Crew, he says, were told not to tell him anything – “it was like we had a funny disease” and so not until 10 minutes before the movie’s pivotal scene did he know what was to pass. And it wasn’t until they all went to the Sundance Film Festival and saw the finished version that he realised the magnitude of his role.

Despite the raucous response at screenings, Rutherford seems entirely unruffled by the prospect of fame – “all I need to do is grow a beard, and I’ll be OK” – or Hollywood attention.

“I’m possibly more excited about where people like Johnny and Corey and Jackie [Van Beek, who plays Brugh’s human familiar] will go: it’s going to be awesome for them.” He says he spent plenty of time at Sundance redirecting people to YouTube clips of his castmates.

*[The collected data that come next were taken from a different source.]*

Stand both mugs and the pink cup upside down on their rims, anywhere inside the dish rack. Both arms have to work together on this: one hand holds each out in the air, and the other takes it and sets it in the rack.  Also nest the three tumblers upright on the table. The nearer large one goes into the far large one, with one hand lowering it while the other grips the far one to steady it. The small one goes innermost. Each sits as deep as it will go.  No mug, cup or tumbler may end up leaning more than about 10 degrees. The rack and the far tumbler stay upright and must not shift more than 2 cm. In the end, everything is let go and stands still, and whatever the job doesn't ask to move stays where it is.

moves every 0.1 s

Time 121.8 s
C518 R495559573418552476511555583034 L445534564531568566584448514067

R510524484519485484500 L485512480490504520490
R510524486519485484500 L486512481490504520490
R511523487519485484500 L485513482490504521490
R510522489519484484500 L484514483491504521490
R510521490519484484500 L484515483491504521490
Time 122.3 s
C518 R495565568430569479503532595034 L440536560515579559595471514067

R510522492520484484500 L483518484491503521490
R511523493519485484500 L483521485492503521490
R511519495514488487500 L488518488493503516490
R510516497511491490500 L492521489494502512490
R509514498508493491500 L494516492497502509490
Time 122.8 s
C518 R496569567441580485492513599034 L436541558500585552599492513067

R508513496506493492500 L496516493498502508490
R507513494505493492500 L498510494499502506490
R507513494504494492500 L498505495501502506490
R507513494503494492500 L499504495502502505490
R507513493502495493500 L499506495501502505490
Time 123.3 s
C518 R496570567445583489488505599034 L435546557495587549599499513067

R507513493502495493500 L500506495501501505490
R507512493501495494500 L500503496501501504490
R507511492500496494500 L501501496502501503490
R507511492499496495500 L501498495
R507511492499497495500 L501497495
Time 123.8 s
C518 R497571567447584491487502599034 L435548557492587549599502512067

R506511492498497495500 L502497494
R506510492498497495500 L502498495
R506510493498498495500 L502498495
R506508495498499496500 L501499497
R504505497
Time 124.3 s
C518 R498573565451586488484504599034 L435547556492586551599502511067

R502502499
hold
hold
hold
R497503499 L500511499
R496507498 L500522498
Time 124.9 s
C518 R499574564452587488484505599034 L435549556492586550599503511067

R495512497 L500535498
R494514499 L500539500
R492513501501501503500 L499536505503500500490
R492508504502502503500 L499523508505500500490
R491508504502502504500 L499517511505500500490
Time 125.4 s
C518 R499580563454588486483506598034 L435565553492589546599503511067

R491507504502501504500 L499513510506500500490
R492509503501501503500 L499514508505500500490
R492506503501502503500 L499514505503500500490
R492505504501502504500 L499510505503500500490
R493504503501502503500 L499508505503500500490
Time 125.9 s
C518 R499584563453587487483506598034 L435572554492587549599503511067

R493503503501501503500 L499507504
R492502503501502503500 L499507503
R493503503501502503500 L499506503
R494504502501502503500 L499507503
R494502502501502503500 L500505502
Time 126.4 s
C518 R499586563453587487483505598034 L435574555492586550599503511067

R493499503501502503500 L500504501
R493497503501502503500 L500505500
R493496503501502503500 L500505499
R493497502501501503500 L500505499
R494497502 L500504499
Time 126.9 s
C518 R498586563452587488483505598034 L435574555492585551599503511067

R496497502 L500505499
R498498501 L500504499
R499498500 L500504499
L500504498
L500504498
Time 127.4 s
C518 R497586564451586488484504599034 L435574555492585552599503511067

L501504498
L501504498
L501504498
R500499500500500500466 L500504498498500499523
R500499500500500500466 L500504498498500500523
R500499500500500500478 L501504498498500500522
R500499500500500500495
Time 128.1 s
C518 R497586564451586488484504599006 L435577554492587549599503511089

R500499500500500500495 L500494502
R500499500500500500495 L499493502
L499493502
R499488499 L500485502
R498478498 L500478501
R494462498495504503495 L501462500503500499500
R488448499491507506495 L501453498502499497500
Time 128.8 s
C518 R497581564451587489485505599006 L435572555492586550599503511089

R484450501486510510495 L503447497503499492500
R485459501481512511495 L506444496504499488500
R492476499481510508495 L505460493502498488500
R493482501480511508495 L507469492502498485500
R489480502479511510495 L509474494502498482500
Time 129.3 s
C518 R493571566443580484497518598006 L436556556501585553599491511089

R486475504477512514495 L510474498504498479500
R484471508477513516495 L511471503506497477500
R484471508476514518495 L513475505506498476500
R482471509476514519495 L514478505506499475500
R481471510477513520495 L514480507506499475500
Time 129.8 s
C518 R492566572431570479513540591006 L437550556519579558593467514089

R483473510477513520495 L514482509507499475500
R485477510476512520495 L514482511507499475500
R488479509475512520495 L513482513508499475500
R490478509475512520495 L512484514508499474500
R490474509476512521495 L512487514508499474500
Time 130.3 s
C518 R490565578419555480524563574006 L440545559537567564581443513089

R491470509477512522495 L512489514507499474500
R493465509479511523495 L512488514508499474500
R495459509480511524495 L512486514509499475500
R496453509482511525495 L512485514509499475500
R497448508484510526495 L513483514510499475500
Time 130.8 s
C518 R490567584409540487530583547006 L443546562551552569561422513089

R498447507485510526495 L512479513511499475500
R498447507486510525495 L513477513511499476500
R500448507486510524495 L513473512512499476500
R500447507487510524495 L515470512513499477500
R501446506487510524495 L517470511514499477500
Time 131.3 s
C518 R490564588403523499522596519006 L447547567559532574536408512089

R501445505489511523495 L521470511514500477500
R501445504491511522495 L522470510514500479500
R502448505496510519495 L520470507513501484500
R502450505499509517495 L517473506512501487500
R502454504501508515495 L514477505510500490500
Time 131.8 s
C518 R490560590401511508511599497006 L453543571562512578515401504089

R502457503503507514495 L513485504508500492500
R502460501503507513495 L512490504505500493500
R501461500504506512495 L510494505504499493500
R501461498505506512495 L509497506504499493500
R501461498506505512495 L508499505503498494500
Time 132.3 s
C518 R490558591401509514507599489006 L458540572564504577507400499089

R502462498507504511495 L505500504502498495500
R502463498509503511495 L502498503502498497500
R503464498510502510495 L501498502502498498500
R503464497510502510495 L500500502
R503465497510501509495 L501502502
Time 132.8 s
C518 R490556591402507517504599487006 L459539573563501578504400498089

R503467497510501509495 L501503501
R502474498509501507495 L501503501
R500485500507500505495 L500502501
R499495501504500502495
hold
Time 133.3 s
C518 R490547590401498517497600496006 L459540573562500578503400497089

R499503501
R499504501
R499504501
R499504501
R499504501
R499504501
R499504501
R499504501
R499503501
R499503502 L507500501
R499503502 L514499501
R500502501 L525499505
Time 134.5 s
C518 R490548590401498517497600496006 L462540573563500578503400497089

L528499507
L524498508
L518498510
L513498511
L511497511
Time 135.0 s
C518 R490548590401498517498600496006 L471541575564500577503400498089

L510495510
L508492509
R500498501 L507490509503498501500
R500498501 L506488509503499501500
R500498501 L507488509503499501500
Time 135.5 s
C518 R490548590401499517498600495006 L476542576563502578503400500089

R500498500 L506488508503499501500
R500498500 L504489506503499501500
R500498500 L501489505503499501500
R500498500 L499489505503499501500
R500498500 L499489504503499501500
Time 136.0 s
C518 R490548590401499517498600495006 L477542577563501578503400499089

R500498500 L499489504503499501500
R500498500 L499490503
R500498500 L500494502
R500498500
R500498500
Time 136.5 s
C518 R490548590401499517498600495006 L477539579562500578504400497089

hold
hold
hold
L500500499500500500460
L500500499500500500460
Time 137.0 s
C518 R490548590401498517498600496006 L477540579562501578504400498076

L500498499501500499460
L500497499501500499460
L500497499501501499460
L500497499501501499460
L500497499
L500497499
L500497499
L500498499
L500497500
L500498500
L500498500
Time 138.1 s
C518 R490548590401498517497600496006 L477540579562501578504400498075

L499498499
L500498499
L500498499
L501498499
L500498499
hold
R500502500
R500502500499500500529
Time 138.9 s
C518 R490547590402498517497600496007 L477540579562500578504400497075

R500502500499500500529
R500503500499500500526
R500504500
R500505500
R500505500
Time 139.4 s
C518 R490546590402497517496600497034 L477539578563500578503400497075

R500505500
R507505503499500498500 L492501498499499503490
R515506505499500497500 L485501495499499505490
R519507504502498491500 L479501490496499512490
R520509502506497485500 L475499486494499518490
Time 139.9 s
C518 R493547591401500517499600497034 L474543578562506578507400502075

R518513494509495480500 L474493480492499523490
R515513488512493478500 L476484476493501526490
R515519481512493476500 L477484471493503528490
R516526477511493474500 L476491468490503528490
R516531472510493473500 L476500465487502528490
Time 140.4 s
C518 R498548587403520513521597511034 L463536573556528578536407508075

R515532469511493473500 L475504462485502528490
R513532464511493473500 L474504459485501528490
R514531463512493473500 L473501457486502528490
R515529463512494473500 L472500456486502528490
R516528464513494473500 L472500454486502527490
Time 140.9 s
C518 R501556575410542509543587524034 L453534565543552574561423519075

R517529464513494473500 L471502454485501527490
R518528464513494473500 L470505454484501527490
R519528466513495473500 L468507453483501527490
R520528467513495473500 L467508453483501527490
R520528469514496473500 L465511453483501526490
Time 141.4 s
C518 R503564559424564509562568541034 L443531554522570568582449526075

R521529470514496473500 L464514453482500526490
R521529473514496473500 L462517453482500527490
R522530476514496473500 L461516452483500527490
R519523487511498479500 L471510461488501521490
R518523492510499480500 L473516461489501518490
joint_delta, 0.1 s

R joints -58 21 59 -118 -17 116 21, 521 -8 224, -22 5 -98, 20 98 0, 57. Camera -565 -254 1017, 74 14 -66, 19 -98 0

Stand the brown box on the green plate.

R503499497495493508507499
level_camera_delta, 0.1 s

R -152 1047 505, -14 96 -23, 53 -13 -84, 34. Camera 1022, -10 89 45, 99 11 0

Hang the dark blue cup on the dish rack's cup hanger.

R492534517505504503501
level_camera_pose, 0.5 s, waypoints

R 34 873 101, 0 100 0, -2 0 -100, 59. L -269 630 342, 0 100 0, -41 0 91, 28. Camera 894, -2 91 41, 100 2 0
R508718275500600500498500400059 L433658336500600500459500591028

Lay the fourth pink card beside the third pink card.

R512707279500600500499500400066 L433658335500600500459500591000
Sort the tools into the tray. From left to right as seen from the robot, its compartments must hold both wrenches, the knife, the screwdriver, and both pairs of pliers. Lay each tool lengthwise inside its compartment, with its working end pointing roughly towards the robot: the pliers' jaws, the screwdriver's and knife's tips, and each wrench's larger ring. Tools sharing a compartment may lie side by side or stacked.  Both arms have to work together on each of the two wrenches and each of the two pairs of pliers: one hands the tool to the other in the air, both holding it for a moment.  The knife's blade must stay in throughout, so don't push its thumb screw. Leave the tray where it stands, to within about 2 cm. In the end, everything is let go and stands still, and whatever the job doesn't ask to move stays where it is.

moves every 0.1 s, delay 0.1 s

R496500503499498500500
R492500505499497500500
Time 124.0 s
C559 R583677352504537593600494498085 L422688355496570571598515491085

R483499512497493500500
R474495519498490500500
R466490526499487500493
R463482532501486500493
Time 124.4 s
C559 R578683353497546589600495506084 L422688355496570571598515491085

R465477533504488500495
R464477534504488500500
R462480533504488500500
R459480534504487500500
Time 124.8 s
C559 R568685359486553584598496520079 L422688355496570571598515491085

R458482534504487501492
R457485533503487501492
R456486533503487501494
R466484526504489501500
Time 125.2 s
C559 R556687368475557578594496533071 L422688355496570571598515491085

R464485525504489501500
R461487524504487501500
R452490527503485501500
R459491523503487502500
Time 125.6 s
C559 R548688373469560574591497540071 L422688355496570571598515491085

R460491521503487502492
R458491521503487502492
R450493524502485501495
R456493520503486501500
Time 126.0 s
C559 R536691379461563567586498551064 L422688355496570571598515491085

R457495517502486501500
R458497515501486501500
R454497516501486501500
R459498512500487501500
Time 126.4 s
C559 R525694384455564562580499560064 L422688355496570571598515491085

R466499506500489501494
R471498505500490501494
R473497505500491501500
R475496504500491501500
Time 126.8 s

So now he’s working part-time, going to a lot of auditions and, with a friend, devising a film-crew lighting system he can’t talk more about until they get it patented. It’s possible, he finally concedes, that Shadows may produce more regular work.

“I am open to more acting,” he says. “At the same time, I realise I don’t know what chance there is of any more movies being written with a role based around me. It’s probably zero, to zero point five.”

What We do in the Shadows is released June 19.